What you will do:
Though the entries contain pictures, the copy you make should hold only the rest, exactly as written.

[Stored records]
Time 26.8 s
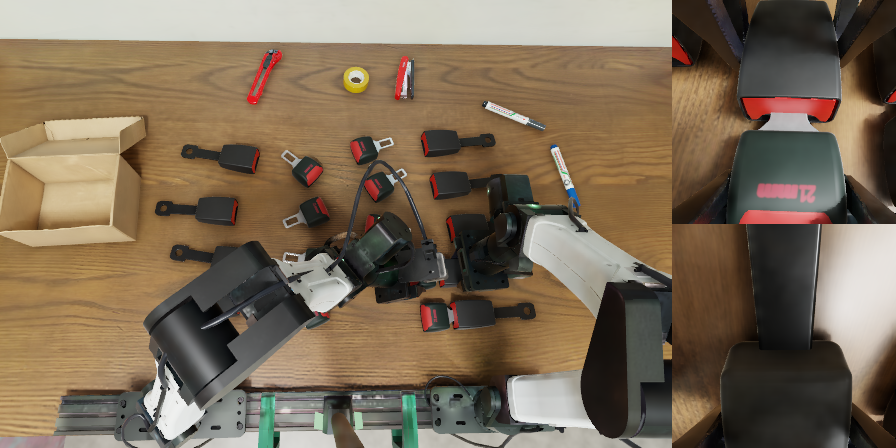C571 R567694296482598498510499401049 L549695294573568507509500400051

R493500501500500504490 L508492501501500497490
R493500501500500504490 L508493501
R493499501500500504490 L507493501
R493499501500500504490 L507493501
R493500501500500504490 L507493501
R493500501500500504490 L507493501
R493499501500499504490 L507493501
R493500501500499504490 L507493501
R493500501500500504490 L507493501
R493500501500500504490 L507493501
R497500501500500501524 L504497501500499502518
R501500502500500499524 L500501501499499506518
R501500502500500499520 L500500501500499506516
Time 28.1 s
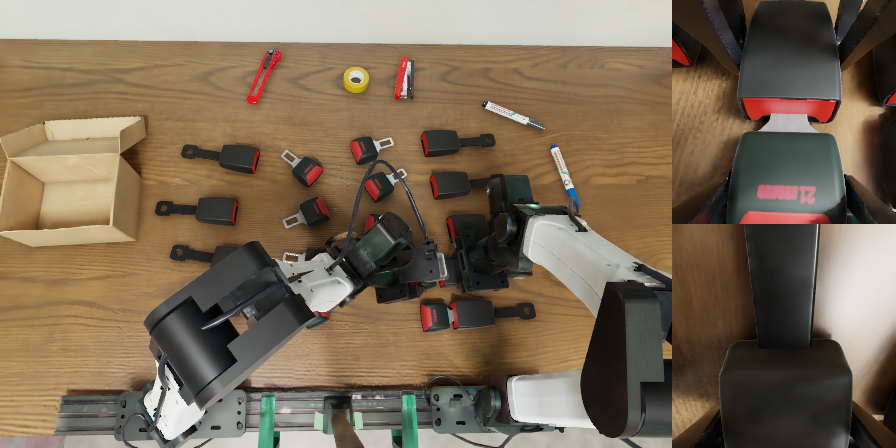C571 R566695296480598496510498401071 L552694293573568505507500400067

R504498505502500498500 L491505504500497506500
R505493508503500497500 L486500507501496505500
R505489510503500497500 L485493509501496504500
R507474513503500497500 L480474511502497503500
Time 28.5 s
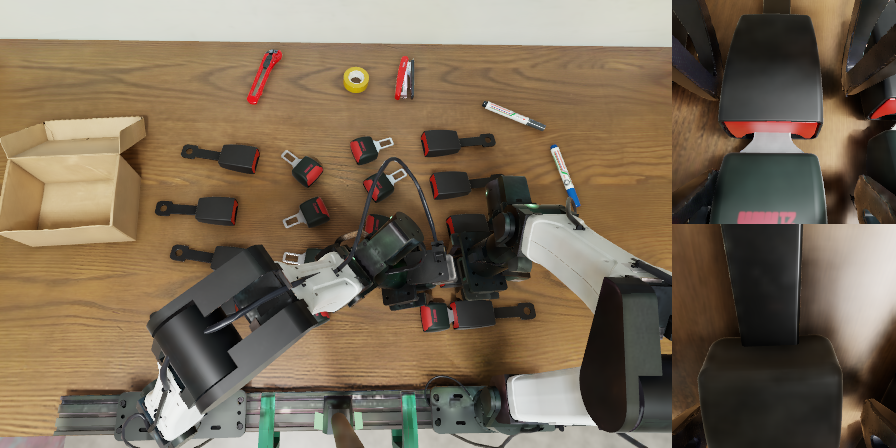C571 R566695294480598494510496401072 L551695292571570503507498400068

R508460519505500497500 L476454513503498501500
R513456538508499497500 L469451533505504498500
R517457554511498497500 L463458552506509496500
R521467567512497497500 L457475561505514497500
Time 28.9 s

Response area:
Time 26.8 s
C571 R567694296482598498510499401049 L549695294573568507509500400051

R493500501500500504490 L508492501501500497490
R493500501500500504490 L508493501
R493499501500500504490 L507493501
R493499501500500504490 L507493501
R493500501500500504490 L507493501
R493500501500500504490 L507493501
R493499501500499504490 L507493501
R493500501500499504490 L507493501
R493500501500500504490 L507493501
R493500501500500504490 L507493501
R497500501500500501524 L504497501500499502518
R501500502500500499524 L500501501499499506518
R501500502500500499520 L500500501500499506516
Time 28.1 s
C571 R566695296480598496510498401071 L552694293573568505507500400067

R504498505502500498500 L491505504500497506500
R505493508503500497500 L486500507501496505500
R505489510503500497500 L485493509501496504500
R507474513503500497500 L480474511502497503500
Time 28.5 s
C571 R566695294480598494510496401072 L551695292571570503507498400068

R508460519505500497500 L476454513503498501500
R513456538508499497500 L469451533505504498500
R517457554511498497500 L463458552506509496500
R521467567512497497500 L457475561505514497500
Time 28.9 s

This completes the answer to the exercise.